Staff from the Welsh Government Education Directorate took a learning organisations survey in May. A team from OECD then visited Wales in June to undertake qualitative interviews to validate survey results and explore wider challenges for the Directorates. In our talks with officials, we learnt about how they created and shared information collaborated and reacted to different types of feedback and gained an insight into the complex constellation of intra and inter-Directorate relationships.
Fostering adaptive innovation with the Learning Organisation model
The reform journey Wales is an excellent example of adaptive innovation and we are happy to be working with our colleagues so closely, as it unfolds.

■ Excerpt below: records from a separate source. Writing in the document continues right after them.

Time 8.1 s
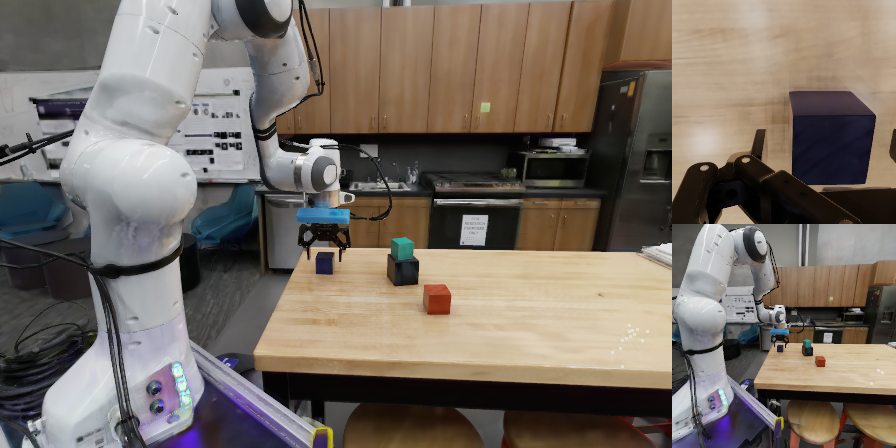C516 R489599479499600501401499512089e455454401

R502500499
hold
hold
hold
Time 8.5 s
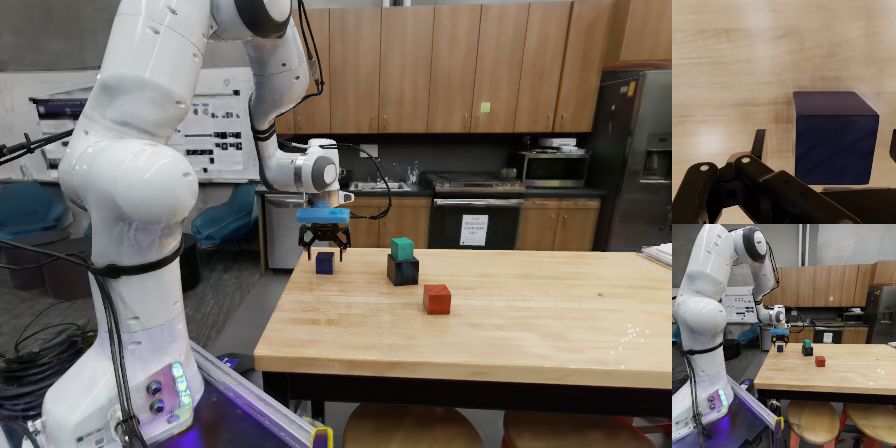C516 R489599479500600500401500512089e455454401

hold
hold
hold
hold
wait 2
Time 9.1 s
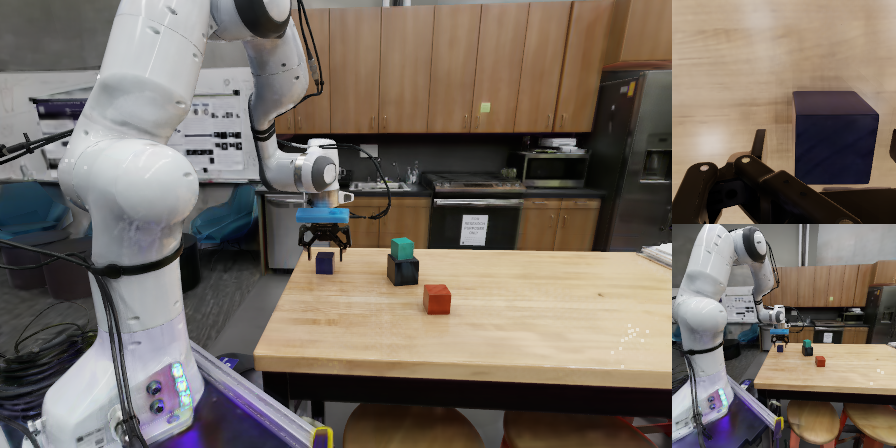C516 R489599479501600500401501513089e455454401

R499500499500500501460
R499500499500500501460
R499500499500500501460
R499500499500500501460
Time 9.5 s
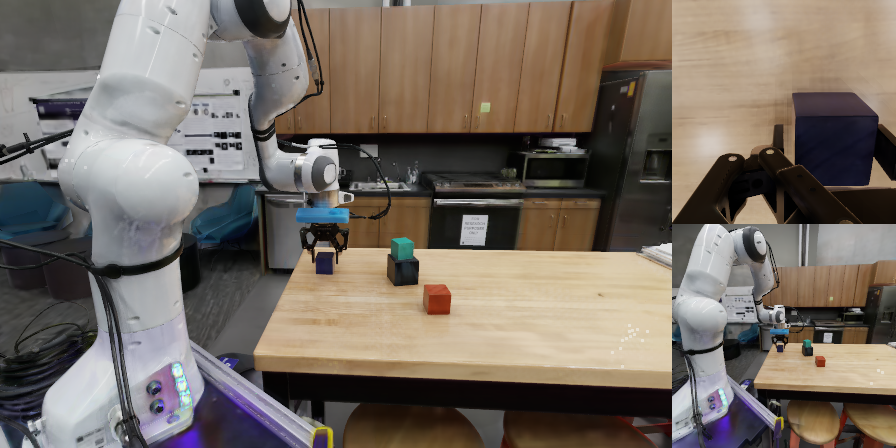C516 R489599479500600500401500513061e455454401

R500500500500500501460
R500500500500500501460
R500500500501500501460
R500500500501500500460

Within the OPSI Innovation Facets model, the purpose of adaptive innovation is to develop new things or ways of working that allow an organisation to operate better in an evolving environment or to meet the changing expectations such a new environment might give rise to. Additionally, adaptive innovation can also be about exploration in and of itself, to see what new things or ways of working are even possible (even if they do not meet an immediately identifiable expectation or need).
While innovation portfolios should always be balanced, maintaining an adaptive innovation facet well is integral to governments’ and public organisations’ ongoing relevancy. It is this kind of innovation that keeps them sensitive and responsive to their operating environment, able to augment itself so it is always ‘fit-for-purpose’.
The Education System in Wales is actively looking to change what it does and how it does it. It is wise for Welsh Government to take stock via the LO assessment in order to best understand how investment in, and management of, adaptive innovation might help the sector achieve the aims of its comprehensive reform agenda.
Can the Learning Organisation model drive systems change?
Changing the historic dynamics of a complex system, especially one that directly involves children, emotions and public scrutiny, is not simple. It is difficult to broach a conversation about this level of change without raising some kind of ire, somewhere.
What we do know, however, that the age of incremental evolution and piecemeal policy approaches is ending. The rate of change in the world is exponential and what tomorrow looks like for today’s children eludes accurate prediction. This means that education systems need to have deep reflections on how they are adapting and frank conversations about why some of their reforms truly transform learning and lives…and others stumble out of the starting block.
As this research progresses, we will continue to share our own learning (that’s in the spirit of things, after all) reflecting on the potential usefulness of the learning organisations approach to realising educational reform and education systems change, to deliver the quality education learners deserve.